Performance improvements for entityNearest on Line plots

drglitch commented 9 years ago

For lineplots, Plots.Line.prototype.entityNearest is called in a multitude of usecases when setting up interactions - these include highlighting closest point, tooltips, hovers, etc (e.g. sync lineplots example).

The in current implementation, the search algorithm retrieves full entity list (which could be improved too) and then iterates over each and every datum, even if it clearly already found the closest one.

For larger datasets, e.g. 4 lines of 2,500 points each, this creates noticeable lag on interaction/redraws.

Following is a proposal to create an improved algo that uses plot.width() and queryPoint.x to create an initial guess and then iteratively walk left and right (depending on distance) from there. It makes a key assumption that dataset.entities() produces sorted values when xScale is set is this correct?

Further, the algo can be improved by calculating true eucledian/pythagorean distance to each datapoint, but this can break if xScale sort doesn't take y coords into account (which it does not).

Performance: for a chart thats 1000px wide and has 10K datapoints, this reduces a single lookup from iterating over 10K points to <100, cutting time from 400ms to ~30ms on a test machine.

Proposed code follows... would love to hear your thoughts on this as well as how this can relate to improving complex interactions.


Plottable.Plots.Line.prototype.entityNearest = function (queryPoint) {
    var _this = this;

    // proposed fix assumes that plot datasets are always sorted due to them being aligned to a scale
    // which is sorted already...

    // The search is then performed by determining best guess based on cursor position
    // and walking left/right from it until HORIZONTAL distance starts increasing.
    // Eucledian distance is not used in case all .x values are identical - then fall back to worst-case full scan.

    // Assumptions:
    // queryPoint.x is always relative to this._origin.x
    // this.width() is greater than zero

    // TODO
    // Add this into Plottable.Utils.Array?
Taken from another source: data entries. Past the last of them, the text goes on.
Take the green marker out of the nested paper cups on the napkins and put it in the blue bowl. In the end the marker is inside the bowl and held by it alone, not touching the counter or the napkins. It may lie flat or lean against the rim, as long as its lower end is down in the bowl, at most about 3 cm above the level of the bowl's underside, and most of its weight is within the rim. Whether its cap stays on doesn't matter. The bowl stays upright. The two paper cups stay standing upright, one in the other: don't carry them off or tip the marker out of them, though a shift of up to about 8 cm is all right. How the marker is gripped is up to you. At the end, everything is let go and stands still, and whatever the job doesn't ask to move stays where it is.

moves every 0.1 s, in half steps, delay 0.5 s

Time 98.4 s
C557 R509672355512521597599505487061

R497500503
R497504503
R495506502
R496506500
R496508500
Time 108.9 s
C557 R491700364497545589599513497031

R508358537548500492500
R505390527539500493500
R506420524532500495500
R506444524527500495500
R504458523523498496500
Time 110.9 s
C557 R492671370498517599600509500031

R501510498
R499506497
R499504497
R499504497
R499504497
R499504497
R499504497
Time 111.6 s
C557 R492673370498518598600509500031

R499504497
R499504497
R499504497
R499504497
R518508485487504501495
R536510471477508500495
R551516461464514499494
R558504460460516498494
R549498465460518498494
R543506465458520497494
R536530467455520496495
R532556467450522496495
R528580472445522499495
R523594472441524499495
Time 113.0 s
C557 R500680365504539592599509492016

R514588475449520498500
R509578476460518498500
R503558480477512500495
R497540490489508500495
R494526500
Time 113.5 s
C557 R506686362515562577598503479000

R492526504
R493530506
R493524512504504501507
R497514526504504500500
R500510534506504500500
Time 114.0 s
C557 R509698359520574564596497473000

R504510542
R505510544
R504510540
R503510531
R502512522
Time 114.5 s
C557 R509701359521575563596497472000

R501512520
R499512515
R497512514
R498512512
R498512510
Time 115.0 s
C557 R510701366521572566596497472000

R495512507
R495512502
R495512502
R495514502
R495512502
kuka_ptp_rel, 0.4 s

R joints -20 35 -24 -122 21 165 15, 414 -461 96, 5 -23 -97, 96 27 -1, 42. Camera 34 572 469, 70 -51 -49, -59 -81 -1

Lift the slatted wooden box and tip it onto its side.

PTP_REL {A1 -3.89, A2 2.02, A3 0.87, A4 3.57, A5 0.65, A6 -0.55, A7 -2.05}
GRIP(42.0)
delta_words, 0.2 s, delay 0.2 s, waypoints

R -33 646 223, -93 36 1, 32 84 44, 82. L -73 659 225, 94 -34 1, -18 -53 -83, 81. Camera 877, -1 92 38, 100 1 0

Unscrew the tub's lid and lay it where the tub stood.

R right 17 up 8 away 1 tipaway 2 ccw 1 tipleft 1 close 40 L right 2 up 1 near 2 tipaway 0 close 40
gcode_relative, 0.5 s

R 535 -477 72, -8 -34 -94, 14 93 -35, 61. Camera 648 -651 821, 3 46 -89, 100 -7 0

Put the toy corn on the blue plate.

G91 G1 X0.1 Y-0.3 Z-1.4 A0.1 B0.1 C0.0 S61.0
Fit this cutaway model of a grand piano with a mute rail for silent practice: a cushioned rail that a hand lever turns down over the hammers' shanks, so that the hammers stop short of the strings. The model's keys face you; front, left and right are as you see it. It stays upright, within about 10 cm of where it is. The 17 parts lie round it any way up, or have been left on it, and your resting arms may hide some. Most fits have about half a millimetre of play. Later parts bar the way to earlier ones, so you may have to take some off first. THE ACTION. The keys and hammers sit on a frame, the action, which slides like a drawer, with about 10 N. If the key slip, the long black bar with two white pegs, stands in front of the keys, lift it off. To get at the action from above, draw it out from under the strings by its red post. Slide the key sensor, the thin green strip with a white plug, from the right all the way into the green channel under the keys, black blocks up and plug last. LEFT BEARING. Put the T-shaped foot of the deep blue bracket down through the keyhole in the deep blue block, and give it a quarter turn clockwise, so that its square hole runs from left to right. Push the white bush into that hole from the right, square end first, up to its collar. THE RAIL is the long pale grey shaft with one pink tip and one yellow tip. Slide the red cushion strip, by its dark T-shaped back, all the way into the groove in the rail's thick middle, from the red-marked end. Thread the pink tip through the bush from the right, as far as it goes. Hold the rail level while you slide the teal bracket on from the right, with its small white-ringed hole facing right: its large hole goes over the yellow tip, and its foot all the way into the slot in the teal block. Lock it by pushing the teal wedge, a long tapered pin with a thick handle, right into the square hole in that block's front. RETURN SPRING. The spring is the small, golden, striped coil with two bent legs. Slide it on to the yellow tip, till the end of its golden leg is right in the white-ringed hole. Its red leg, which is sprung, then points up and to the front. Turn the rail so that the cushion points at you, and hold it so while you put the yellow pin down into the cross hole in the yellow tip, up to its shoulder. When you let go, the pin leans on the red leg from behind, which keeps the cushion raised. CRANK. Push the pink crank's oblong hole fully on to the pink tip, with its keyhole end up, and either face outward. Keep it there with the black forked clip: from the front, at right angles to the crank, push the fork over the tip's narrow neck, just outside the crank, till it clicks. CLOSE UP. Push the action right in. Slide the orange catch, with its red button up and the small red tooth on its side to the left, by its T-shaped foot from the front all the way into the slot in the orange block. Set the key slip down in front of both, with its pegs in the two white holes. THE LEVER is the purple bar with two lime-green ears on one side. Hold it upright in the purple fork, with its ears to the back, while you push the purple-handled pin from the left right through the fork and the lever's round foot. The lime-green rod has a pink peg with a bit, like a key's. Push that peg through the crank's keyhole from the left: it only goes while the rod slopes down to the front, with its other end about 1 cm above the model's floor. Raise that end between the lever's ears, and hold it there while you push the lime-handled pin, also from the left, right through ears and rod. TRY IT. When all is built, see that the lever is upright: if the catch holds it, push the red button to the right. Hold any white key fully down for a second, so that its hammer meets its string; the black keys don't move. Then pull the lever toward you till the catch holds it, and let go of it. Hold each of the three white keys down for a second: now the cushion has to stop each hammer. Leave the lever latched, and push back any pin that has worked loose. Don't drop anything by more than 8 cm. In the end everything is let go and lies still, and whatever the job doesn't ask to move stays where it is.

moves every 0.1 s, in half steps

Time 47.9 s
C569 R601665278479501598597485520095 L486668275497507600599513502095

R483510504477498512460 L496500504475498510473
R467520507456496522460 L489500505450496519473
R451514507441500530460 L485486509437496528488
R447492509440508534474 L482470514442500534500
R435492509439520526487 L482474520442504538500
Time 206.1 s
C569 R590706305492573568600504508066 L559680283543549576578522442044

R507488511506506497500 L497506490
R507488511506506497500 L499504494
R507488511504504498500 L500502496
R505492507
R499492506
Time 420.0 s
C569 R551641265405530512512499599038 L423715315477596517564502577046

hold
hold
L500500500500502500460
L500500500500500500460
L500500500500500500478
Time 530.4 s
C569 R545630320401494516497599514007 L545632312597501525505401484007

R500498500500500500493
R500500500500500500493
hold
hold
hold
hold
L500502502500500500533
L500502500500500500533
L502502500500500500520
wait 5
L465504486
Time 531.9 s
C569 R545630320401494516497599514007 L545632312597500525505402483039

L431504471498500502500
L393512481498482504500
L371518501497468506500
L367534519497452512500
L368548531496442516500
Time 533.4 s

    var entities = this.entities();
    if (!entities.length) { return; }

    var startIdx = Math.floor(entities.length * (queryPoint.x / this.width()));
    startIdx = (startIdx < 0) ? 0 : ((startIdx >= entities.length) ? entities.length-1 : startIdx); // edgecase for when the mouse exists the chart off canvas

    var guess = entities[startIdx];

    var minXDist = Infinity;
    var minYDist = Infinity;
    var closest;

    var searchDomain = [guess];

    while (searchDomain.length) {
        var entity = searchDomain.pop();
        if (typeof entity === "undefined") {
            continue;
        }

        var leftIdx = (entity.index > 0) ? entity.index-1 : 0;
        var rightIdx = (entity.index < entities.length-1) ? entity.index+1 : entity.index;

        if (!_this._entityVisibleOnPlot(entity.position, entity.datum, entity.index, entity.dataset)) {
            if (leftIdx > 0) { searchDomain.push(entities[leftIdx]); }
            if (rightIdx < entities.length) { searchDomain.push(entities[rightIdx]); }
            continue;
        }

        var xDist = Math.abs(queryPoint.x - entity.position.x);
        var yDist = Math.abs(queryPoint.y - entity.position.y);
        if (xDist < minXDist || xDist === minXDist && yDist < minYDist) {
            minXDist = xDist;
            minYDist = yDist;

            if (!(closest) || ((leftIdx > 0) && (entity.index < closest.index))) {
                searchDomain.push(entities[leftIdx]);
            }
            if (!(closest) || ((rightIdx < entities.length) && (entity.index > closest.index))) {
                searchDomain.push(entities[rightIdx]);
            }

            closest = entity;
        }
    }

    return closest;
};

jtlan commented 9 years ago

@drglitch,

This is pretty cool. I'll note that calling entities() still takes O(n) -- but you said this code has been tested and produces a noticeable improvement? We'd love to see a Pull Request with this feature.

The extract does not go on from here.